La tragica escalation della repressione sta accelerando gli sforzi diplomatici del mondo libero e il segretario di Stato Hillary Clinton ha rotto gli indugi lanciando la coalizione degli «amici della Siria democratica». La comunità  internazionale ha il dovere di fermare il bagno di sangue e «quello che è accaduto alle Nazioni Unite è una farsa» ha detto da Sofia il capo della diplomazia americana. Hillary è ancora furioso per il no di Russia e Cina alla risoluzione Onu che avrebbe aperto la strada al piano preparato dalla Lega araba: e che prevedeva il passaggio del potere da Assad al suo vicepresidente e la formazione di un governo di unità  nazionale. Pechino e Mosca temono che la caduta di Damasco sia l’ultimo tassello dell’«americanizzazione» del Medio Oriente portata dal vento della Primavera Araba: e temono naturalmente che quel vento possa soffiare presto anche sulle loro ex piazze rosse. Ma la Clinton non si arrende. «Di fronte alla neutralità  del Consiglio di Sicurezza doppia raddoppiare gli sforzi al di fuori delle Nazioni Unite con i nostri alleati e partner che sostengono il diritto del popolo siriano a un futuro migliore».
Ma come funzionerebbe la coalizione degli amici? Il «disgustoso» voto al Consiglio di Sicurezza – il copyright è dell’ambasciatore Usa all’Onu Susan Rice – ha ridato baldanza al regime all’indomani della strage che ha Homs ha fatto più di 200 morti.
Un giornale di Damasco ha salutato la decisione del Palazzo di Vetro confermando che il governo va avanti nella sua politica di rimettere ordine nel paese: un modo ipocrito per dire che i massacri andranno avanti. La Clinton l’ha detto al collega russo Sergey Lavorov: «Bloccare questa risoluzione vuol dire assumersi la responsabilità  di questi orrori». Ma il piano B avanzato dagli americani è ancora ambiguo.

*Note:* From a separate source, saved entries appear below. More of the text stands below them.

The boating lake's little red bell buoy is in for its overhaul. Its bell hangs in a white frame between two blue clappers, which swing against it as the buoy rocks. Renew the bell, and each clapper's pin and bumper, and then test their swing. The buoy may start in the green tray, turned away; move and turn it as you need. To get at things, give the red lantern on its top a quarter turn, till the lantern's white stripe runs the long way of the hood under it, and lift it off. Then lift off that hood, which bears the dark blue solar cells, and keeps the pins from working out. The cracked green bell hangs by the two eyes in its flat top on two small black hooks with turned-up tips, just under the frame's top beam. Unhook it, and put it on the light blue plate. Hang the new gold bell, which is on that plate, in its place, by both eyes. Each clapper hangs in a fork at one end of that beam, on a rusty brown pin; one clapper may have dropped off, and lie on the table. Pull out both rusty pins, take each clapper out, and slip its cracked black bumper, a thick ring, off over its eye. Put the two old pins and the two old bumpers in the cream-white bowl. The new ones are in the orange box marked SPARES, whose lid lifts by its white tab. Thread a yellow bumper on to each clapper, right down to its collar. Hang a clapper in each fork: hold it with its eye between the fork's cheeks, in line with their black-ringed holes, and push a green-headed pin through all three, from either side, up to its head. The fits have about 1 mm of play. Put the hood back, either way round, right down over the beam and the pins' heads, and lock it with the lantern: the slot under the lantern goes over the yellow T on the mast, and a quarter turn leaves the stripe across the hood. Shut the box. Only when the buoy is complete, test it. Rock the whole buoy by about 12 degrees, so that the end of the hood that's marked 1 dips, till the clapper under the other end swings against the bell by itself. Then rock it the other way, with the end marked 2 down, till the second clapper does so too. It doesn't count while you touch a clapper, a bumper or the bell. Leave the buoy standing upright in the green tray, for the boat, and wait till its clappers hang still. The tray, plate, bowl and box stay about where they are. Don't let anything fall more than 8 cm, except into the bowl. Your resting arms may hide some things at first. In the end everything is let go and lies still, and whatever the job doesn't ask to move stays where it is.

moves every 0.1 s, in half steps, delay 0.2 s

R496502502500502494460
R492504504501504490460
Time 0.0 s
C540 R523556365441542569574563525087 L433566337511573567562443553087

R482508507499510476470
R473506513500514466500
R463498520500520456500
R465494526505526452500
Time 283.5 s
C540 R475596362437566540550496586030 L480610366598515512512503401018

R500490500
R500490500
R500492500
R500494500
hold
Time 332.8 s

Anche Radwan Ziadeh, uno dei leader dell’opposzione del Syrian National Council, invoca la creazione di una «coalizione internazionale» guidata da Francia, Usa e paesi arabi «il cui scopo sia quello di sostenere la rivoluzione attraverso aiuti politici ed economici». Il precedente più vicino è quello del Gruppo di Contatto che ha sostenuto l’opposizione libica. Ma lì c’era dietro una risoluzione dell’Onu e quel Gruppo era incaricato di gestire anche le operazioni militari della Nato autorizzate dalle Nazioni Unite. Hillary ieri ha fatto la voce grossa giurando che l’America «lavorerà  per denunciare gli stati che stanno ancora finanziando il regime e fornendo le armi che vengono usate contro i siriani senza difese, comprese donne e bambini». Il riferimento all’orso russo è evidente. Ma nessuno – e tantomeno il presidente Barack Obama che si prepara a una difficile rielezione – intravede per ora la possibilità  di un intervento internazionale: tanto più in un area che già  ribolle per le minacce dell’Iran e la tentazione di Israele di colpire preventivamente Teheran.
Un passo in avanti sarebbe appunto quello di sostenere il Libero Esercito di Siria formato dai fuoriusciti del regime. Ma con che tipo di aiuti? E nel nome di chi? Davvero senza le insegne dell’Onu la «coalizione di amici» sarebbe pronta a tanto?
Nell’attesa la Siria brucia. E in tutto il mondo – da Londra all’Australia passando per il Cairo – si scatenano le azioni di protesta con gli assalti alle ambasciate di Assad: finora l’unico sfogo tangibile di tante rabbia e indignazione.